Single by Yvngxchris
- Released: November 2, 2021
- Recorded: 2021
- Genre: Drill
- Length: 2:08
- Producer: 2300 Beats

Yvngxchris singles chronology
| "Off the Leash" (2021) | "Blood on the Leaves" (2021) | "Excuse Me" (2022) |

= Blood on the Leaves (Yvngxchris song) =

"Blood on the Leaves" is a song by American rapper Yvngxchris. It was released in November 2, 2021. It is a drill song and went viral on TikTok. Produced by 2300 Beats, the song samples a chopped version of Nina Simone's cover of "Strange Fruit".

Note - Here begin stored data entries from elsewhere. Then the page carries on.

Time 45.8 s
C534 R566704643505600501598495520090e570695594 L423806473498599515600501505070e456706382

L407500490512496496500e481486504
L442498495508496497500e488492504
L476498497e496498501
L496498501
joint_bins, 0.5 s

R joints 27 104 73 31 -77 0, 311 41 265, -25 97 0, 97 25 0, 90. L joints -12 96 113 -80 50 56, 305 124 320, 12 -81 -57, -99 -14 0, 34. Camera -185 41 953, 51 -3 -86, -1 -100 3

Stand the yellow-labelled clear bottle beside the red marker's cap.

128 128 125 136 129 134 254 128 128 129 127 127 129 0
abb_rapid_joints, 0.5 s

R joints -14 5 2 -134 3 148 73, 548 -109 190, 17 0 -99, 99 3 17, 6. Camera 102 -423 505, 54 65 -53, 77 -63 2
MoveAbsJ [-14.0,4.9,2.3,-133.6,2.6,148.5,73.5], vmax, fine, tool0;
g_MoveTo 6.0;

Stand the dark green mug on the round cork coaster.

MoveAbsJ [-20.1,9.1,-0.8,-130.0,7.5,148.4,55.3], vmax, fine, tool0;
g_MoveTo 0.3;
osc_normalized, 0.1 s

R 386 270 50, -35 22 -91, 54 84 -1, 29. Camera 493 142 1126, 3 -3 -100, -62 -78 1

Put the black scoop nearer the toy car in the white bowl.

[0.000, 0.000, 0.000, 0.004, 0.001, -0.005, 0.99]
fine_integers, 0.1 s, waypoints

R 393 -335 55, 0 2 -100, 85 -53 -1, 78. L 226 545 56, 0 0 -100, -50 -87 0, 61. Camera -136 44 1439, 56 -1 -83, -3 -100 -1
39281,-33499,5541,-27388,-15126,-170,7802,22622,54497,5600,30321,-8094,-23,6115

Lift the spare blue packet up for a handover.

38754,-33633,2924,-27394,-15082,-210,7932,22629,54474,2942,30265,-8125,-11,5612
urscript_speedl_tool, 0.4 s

== Background and release ==
The song was first previewed through a now-deleted snippet on his old TikTok account. The track would also initially be met with controversy. In an interview with XXL, Yvngxchris commented on "Blood on the Leaves", saying:

"That's my biggest song to date right now. I just recorded the very first part, the "Bitch, I be killing these beats" part. Then, it went crazy on TikTok, so I had to finish the song. It was this dance trend where people were freezing and acting like a picture. Videos was going up, like 2,000 videos a day."

The song addresses the deaths of Breonna Taylor and George Floyd. Yvngxchris had also announced that SSGKobe's verse would be featured in the remix for the song. The remix featured SSGKobe, UnoTheActivist, Kashdami, and Ken Carson.